Abstract:Autonomous Vehicles (AV) proliferation brings important and pressing security and reliability issues that must be dealt with to guarantee public safety and help their widespread adoption. The contribution of the proposed research is towards achieving more secure, reliable, and trustworthy autonomous transportation system by providing more capabilities for anomaly detection, data provenance, and real-time response in safety critical AV deployments. In this research, we develop a new framework that combines the power of Artificial Intelligence (AI) for real-time anomaly detection with blockchain technology to detect and prevent any malicious activity including sensor failures in AVs.
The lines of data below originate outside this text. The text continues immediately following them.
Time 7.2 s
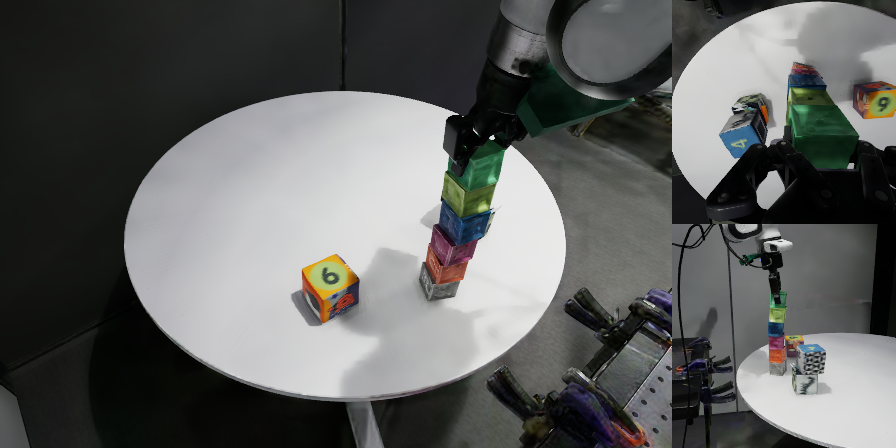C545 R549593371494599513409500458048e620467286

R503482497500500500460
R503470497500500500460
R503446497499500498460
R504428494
Through Long Short-Term Memory (LSTM) networks, our approach continually monitors associated multi-sensor data streams to detect anomalous patterns that may represent cyberattacks as well as hardware malfunctions. Further, this framework employs a decentralized platform for securely storing sensor data and anomaly alerts in a blockchain ledger for data incorruptibility and authenticity, while offering transparent forensic features. Moreover, immediate automated response mechanisms are deployed using smart contracts when anomalies are found. This makes the AV system more resilient to attacks from both cyberspace and hardware component failure. Besides, we identify potential challenges of scalability in handling high frequency sensor data, computational constraint in resource constrained environment, and of distributed data storage in terms of privacy.